Comment by satvikpendem
13 days ago
The more that people spend the more they want to talk to an actual human to make sure their product and psychological needs are taken care of, in terms of being comfortable with the sale mentally too.
13 days ago
The more that people spend the more they want to talk to an actual human to make sure their product and psychological needs are taken care of, in terms of being comfortable with the sale mentally too.
I haven't found this to be true, and I've done some pretty large enterprise deals 100% over email.
People usually want a call because they don't know something, not 'just because.'
Depends at what level the company is at, especially if they're non-technical. I've found that non-tech VPs and executives definitely want a call, they'd never approve an email-only deal.
Fair enough. I sell to modern B2B tech companies so am obviously biased towards that.
Maybe that's true for some people. But there's a lot of frustration being shown here and elsewhere that proves there is a demographic of people who really don't want this.
Cars are similar I think. Sure maybe some people need help. But there's is huge demand for a one-click, no-negotiation car buying "experience" (or lack of experience rather).
My conspiracy theory is that this has more to do with Salespeople and established sales channels (dealers) not being able to understand this both because their job depends on it and because they are naturally people-persons. So it feels intuitive to them and they have trouble understanding/accepting that many other are not.
HN is just such an anomaly that taking people's individual preferences here to heart is a bad strategy.
We do email only deals, we do LinkedIn message only deals and we have a self-serve funnel.
The most important deals that make up the vast majority of our revenue took lots of meetings, pilots, review meetings, etc, because those deals are in the 6/7 figure range.
> We do email only deals, we do LinkedIn message only deals and we have a self-serve funnel.
That's awesome. And, I think that's what a lot of people here are talking about: options.
If your customers largely wants sales calls and sales engineers, that's great. But don't ignore the (smaller) population that does prefer no-calls.

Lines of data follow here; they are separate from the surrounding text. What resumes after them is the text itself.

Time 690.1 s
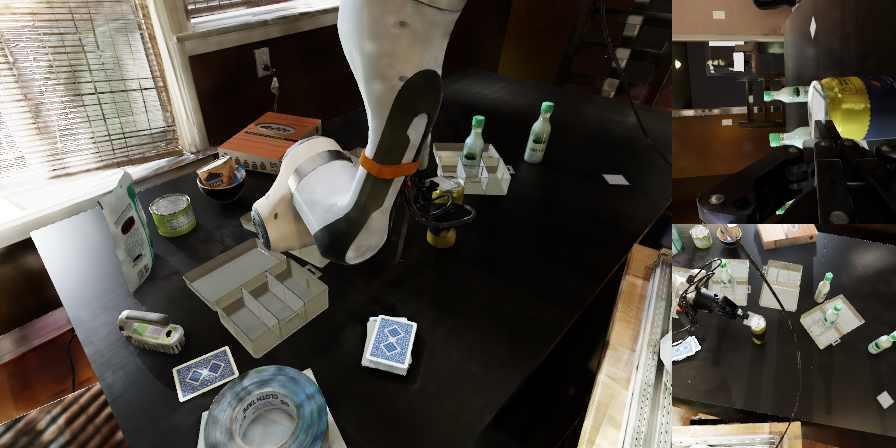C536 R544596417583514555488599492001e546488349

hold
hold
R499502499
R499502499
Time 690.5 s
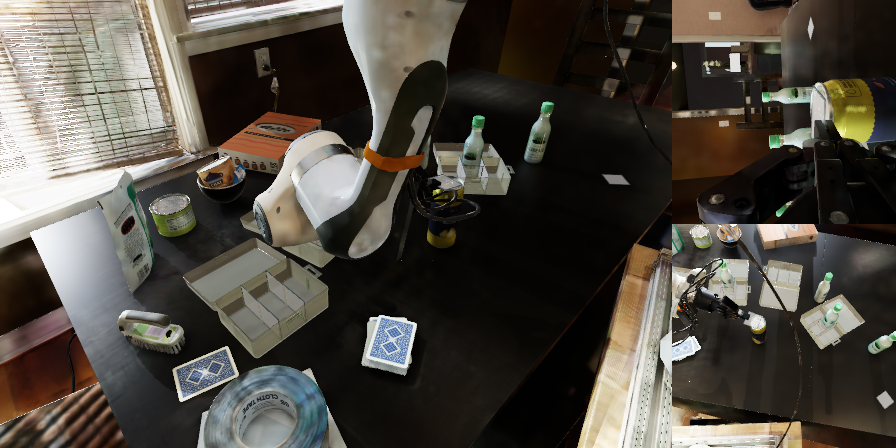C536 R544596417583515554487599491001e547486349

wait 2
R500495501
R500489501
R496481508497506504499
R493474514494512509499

Power law. Only a few deals constitute the majority of the revenue of most B2B enterprise companies, whose customers will not approve a deal by email only, with no (and often an extended) face to face process. This article is talking about B2B, not consumer behavior. And anyway, cars are unique in that their sales are enshrined in law to be done through an intermediary rather than directly by the manufacturer.
> whose customers will not approve a deal by email only
That's kind of begging the question. Part of the point of the thread here is that it seems B2B is leaving some money on the table by refusing to do deals with less interaction. For example, this CTO's comment [1].

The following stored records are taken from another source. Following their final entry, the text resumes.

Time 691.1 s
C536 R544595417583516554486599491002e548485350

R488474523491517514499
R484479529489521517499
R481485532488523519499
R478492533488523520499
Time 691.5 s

A good comparison I think is AWS and other cloud offerings. Of course, past a certain spend, you will start getting calls and have the opportunity to negotiate better rates, SLA's, etc. But, you can just go and spend 5-6 figures per month without any human interaction.
Another good example I think is 5 figure (or maybe even 6 figure) equipment purchases. You can definitely go ham buying most professional equipment without having to talk to someone over the phone. Think servers, GPU's, storage, cameras, etc.
It'd be great if more services offered this.